Ola Electric Mobility Ltd saw its revenue more than halve in the October to December period from a year ago, recording its lowest-ever quarterly revenue since it went public in August 2024, as the company closes stores and lays off employees in a bid to cut costs.
The company saw its losses narrow slightly to ₹487 crore in the third quarter of the financial year 2026, from ₹564 crore in the year-ago period, while its revenue fell 57% to ₹504 crore amid dwindling sales. The electric two-wheeler company reported that its adjusted earnings before interest, tax, depreciation and amortization (Ebitda) margin deteriorated to -68.7% from -47.3% a year ago.
Vehicle deliveries during the quarter fell 61% to 32,680 units, its lowest quarterly sales number since it went public.
The Bengaluru-based firm is now focusing its efforts on cutting costs, with the shareholder letter informing that it has reduced its store count to 700 from more than 4,000 a year ago as it concentrates its footprint.
Moreover, the company said in a public statement on 30 January that it is laying off 5% of its employees.
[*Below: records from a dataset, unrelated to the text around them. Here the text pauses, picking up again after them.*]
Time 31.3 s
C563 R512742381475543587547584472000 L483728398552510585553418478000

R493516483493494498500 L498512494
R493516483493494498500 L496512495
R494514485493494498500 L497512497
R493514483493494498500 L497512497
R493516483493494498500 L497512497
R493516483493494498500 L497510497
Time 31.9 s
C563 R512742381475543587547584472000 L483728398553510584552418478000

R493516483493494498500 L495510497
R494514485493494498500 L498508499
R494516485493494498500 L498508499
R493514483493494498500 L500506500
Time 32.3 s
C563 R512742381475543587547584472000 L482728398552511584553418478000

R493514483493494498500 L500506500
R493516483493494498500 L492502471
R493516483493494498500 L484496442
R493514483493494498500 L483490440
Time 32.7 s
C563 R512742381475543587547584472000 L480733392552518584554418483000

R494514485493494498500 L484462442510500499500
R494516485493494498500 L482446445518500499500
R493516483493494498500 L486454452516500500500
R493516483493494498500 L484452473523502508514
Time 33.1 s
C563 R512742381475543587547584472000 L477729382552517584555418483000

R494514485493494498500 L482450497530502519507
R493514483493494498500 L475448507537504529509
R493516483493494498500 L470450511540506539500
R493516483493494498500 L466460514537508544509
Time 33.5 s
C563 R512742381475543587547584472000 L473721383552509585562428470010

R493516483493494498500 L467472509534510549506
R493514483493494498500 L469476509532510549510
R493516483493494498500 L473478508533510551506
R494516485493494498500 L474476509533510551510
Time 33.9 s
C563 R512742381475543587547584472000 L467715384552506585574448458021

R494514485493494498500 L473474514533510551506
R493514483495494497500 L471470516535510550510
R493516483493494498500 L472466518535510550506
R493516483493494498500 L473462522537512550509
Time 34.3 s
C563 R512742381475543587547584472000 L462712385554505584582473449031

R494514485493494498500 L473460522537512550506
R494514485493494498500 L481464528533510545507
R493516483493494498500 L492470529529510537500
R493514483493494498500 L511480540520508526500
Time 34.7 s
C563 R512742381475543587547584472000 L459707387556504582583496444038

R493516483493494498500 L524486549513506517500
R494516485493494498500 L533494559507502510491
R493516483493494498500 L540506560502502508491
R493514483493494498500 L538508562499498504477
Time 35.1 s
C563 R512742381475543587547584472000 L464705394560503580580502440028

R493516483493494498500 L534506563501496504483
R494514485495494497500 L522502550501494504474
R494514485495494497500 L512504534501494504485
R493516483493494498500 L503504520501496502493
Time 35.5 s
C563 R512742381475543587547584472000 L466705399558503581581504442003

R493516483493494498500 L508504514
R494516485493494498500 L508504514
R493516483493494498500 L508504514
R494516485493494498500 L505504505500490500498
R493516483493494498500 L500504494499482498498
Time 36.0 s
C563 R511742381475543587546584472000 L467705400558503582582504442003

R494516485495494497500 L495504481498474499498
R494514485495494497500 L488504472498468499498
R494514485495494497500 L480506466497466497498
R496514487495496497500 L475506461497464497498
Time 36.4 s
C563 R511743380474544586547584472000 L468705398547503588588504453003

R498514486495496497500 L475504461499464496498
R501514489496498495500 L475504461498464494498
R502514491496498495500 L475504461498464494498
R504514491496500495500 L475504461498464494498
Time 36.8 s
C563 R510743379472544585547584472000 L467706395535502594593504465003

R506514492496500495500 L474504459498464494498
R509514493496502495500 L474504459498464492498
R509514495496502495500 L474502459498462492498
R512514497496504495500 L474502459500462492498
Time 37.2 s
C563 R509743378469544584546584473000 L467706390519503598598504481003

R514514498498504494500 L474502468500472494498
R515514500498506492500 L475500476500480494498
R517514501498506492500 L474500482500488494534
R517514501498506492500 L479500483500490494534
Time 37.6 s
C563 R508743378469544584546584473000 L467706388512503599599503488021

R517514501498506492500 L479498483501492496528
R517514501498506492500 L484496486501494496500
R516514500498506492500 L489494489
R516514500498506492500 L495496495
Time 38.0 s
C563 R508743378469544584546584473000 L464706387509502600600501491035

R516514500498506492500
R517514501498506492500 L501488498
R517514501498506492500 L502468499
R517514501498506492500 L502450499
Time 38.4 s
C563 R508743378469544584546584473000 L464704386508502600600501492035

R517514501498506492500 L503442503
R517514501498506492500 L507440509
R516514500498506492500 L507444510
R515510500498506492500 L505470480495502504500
Bhavish Aggarwal, chairman and managing director of Ola Electric, told analysts and investors during a post-earnings call on Friday that the company can break even at 15,000 unit sales a month, but will not commit to a timeline of hitting the mark. Currently, its average quarterly deliveries are at 10,893 per month, as per its disclosures.
“We have to fix our service and rebuild the brand trust with that, which the company is in the middle of doing. It will take us another quarter or so to fully institutionalize service. And this time, what we have done is really taken the foundational building approach to fixing the front-end operational challenges that we faced,” Aggarwal told analysts.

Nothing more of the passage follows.